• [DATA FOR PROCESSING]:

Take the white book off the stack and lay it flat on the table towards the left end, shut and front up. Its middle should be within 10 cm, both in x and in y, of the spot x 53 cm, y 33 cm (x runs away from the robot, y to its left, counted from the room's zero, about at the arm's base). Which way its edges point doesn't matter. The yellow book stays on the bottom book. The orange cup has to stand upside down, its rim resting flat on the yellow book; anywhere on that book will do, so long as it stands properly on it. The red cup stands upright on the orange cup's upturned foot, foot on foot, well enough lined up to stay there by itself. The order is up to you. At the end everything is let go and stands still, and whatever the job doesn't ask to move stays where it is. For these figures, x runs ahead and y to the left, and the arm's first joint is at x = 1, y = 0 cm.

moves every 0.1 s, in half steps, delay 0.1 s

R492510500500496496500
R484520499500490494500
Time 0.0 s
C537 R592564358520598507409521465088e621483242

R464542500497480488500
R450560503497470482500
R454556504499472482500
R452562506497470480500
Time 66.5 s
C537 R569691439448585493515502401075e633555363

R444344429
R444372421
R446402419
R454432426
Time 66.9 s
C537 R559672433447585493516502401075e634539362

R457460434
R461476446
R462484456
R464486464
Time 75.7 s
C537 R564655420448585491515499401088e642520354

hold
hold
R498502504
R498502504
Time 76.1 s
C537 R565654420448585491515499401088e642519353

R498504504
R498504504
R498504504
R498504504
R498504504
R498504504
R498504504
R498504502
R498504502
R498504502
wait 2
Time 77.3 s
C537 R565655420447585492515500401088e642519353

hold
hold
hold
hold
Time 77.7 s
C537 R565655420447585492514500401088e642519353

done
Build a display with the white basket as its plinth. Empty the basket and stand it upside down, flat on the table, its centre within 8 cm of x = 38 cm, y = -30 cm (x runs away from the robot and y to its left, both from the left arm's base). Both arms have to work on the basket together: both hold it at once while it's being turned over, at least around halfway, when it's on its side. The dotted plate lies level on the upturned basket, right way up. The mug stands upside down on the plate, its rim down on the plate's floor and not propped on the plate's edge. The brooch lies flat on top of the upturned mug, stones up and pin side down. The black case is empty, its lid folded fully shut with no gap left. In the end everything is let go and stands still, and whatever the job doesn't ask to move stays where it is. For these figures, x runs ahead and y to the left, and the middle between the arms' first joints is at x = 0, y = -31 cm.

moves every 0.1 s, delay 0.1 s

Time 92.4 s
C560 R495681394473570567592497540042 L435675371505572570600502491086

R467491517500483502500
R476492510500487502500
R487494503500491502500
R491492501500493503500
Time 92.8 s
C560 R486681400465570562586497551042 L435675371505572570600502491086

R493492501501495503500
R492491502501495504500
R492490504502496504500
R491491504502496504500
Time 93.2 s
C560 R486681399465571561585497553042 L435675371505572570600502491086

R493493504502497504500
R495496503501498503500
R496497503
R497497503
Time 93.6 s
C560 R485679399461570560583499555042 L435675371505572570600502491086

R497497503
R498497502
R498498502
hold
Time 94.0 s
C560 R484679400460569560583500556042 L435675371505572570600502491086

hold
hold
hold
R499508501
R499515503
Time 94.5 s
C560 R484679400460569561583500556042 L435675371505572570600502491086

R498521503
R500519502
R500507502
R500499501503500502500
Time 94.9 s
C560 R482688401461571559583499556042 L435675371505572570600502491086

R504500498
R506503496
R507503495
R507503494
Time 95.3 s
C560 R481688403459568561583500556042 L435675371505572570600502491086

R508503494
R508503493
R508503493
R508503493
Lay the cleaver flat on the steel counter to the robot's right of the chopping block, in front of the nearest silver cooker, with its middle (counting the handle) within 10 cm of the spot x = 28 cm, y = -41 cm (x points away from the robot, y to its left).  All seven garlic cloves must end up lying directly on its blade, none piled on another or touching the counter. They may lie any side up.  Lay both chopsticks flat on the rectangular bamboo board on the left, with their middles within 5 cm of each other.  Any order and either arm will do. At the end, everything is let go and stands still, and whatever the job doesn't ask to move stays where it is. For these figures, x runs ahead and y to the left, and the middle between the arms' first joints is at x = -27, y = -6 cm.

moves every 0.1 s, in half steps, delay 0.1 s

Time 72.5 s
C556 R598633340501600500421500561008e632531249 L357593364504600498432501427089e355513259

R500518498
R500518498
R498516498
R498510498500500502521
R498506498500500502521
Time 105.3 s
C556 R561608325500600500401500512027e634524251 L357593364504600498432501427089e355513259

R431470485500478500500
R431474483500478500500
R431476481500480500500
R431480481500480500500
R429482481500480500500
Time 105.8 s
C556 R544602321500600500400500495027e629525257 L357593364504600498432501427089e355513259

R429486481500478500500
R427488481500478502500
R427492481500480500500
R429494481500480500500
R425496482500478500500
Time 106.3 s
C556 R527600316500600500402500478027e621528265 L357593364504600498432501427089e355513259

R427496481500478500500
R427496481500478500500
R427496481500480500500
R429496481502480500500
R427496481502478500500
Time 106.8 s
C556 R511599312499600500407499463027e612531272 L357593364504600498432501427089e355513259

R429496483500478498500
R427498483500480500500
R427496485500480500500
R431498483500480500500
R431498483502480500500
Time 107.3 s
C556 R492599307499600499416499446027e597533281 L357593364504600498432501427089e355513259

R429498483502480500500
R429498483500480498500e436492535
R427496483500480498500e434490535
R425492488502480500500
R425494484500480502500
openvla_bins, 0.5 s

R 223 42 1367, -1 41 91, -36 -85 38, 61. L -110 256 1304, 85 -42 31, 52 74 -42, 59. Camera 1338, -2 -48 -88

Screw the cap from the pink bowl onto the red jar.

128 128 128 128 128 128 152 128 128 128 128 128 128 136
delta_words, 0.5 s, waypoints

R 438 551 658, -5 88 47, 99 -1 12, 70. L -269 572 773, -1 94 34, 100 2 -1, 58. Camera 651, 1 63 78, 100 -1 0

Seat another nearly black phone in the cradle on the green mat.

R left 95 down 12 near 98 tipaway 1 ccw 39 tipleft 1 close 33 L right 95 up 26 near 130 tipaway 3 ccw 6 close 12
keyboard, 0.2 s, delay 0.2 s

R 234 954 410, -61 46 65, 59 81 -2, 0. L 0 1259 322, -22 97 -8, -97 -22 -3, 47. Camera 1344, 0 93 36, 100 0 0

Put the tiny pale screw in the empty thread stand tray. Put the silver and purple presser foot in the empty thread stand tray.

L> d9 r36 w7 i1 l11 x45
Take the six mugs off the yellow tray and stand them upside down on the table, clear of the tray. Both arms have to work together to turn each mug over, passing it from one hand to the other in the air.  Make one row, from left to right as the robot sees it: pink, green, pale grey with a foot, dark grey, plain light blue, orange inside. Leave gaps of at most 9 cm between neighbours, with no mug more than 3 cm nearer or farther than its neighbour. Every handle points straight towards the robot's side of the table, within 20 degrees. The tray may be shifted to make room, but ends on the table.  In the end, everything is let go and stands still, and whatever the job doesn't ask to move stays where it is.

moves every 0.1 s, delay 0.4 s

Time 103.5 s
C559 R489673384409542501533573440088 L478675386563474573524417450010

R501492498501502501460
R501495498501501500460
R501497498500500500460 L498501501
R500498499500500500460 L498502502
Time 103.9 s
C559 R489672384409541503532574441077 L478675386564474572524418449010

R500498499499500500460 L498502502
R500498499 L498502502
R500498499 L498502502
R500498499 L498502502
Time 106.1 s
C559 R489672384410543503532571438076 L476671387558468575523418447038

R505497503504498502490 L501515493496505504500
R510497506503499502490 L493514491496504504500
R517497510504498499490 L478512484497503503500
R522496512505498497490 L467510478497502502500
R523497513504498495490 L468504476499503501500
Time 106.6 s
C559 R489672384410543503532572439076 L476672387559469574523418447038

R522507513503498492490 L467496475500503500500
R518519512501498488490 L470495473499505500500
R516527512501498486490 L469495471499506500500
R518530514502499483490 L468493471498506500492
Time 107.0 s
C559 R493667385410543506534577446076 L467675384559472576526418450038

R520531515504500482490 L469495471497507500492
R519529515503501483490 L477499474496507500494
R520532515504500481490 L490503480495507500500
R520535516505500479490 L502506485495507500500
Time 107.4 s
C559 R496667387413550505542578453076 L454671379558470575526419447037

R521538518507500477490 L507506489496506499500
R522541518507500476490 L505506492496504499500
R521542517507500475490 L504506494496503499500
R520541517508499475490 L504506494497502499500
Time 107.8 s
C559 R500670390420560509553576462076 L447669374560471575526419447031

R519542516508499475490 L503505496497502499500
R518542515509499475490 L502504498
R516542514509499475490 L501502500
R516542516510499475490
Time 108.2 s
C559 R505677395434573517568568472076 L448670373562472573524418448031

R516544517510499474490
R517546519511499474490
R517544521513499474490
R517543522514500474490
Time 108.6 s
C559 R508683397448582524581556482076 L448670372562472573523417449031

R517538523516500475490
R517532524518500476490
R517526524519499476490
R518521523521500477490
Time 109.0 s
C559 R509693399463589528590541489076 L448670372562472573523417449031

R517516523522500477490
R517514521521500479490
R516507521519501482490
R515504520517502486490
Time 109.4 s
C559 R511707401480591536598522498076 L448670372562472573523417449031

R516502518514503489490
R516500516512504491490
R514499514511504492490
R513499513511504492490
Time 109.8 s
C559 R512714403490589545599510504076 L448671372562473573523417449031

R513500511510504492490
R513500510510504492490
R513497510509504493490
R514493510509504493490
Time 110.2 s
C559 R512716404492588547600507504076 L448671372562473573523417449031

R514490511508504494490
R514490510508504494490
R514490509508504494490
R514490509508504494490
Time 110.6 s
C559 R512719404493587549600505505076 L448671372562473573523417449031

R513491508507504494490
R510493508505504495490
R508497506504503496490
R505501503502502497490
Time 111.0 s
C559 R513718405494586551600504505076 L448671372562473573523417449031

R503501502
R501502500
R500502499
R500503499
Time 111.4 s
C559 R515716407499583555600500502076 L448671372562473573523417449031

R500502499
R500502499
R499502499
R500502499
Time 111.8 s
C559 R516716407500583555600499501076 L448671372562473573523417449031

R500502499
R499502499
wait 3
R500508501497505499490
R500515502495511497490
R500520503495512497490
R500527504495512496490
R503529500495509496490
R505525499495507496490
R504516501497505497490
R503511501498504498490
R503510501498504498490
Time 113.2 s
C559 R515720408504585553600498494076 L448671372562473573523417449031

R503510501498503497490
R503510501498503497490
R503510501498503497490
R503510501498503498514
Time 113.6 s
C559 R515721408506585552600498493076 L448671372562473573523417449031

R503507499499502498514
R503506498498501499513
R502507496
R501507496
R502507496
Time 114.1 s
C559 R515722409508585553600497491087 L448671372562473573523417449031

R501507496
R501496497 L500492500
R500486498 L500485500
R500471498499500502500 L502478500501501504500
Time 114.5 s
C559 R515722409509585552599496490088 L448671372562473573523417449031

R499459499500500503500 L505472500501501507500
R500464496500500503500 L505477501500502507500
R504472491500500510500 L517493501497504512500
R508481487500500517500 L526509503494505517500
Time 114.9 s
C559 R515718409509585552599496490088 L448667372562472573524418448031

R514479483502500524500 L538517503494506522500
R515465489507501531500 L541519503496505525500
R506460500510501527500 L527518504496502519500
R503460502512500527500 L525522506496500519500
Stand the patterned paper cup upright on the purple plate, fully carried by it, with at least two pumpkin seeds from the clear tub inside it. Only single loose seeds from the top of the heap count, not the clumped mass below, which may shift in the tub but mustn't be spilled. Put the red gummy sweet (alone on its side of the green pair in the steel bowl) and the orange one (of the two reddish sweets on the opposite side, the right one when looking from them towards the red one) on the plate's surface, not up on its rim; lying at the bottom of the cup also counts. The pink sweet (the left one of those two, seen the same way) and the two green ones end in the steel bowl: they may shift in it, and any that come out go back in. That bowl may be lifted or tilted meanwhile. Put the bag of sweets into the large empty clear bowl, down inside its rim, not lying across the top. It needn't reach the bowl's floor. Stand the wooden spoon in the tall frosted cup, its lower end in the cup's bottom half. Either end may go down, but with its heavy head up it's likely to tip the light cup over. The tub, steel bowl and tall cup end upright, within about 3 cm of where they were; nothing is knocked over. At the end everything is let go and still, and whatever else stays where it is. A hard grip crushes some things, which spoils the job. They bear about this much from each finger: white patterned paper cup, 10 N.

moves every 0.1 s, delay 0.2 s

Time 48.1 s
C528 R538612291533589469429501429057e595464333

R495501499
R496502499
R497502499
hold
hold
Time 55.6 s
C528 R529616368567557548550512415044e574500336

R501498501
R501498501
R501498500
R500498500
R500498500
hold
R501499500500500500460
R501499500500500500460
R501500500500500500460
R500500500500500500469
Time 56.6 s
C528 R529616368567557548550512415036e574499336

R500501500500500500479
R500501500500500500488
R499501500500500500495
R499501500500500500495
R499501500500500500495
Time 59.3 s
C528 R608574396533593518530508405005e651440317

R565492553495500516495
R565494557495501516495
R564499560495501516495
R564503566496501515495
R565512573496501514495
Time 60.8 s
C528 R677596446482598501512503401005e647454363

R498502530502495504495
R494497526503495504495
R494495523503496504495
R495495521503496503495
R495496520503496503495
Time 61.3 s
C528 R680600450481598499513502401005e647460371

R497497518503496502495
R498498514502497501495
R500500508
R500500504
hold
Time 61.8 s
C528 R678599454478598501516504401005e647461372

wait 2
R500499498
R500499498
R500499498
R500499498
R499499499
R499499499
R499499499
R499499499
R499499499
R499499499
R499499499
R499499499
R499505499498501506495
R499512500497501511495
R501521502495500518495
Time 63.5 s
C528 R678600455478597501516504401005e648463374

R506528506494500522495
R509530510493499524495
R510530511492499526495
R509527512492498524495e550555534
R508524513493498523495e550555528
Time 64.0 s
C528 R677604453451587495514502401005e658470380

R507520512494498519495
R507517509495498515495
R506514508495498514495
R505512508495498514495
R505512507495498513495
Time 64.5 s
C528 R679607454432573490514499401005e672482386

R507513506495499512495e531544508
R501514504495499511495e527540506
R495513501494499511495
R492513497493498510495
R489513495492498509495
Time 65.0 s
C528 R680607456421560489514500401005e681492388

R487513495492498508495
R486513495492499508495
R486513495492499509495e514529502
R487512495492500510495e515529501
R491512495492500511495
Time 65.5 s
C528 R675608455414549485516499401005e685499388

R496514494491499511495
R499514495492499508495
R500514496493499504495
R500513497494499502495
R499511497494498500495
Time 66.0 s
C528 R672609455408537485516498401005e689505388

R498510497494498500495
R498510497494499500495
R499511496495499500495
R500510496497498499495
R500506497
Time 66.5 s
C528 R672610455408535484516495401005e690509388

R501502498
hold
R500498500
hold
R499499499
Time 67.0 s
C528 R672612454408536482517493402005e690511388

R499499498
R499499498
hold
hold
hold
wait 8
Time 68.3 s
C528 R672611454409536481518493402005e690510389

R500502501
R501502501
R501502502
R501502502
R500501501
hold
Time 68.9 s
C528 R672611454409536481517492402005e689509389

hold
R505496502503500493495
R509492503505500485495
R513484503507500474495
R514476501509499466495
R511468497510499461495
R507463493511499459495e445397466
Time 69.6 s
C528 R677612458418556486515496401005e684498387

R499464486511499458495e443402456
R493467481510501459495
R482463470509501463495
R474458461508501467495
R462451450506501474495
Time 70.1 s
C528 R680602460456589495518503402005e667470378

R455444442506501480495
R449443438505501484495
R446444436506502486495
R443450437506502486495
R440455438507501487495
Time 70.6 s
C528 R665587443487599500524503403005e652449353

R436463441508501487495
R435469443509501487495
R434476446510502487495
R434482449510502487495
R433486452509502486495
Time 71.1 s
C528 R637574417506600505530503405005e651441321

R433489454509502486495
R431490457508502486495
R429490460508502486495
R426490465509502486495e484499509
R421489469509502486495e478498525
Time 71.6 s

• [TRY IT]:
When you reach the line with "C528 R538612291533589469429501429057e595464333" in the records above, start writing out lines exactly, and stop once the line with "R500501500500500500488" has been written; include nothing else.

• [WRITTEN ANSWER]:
C528 R538612291533589469429501429057e595464333

R495501499
R496502499
R497502499
hold
hold
Time 55.6 s
C528 R529616368567557548550512415044e574500336

R501498501
R501498501
R501498500
R500498500
R500498500
hold
R501499500500500500460
R501499500500500500460
R501500500500500500460
R500500500500500500469
Time 56.6 s
C528 R529616368567557548550512415036e574499336

R500501500500500500479
R500501500500500500488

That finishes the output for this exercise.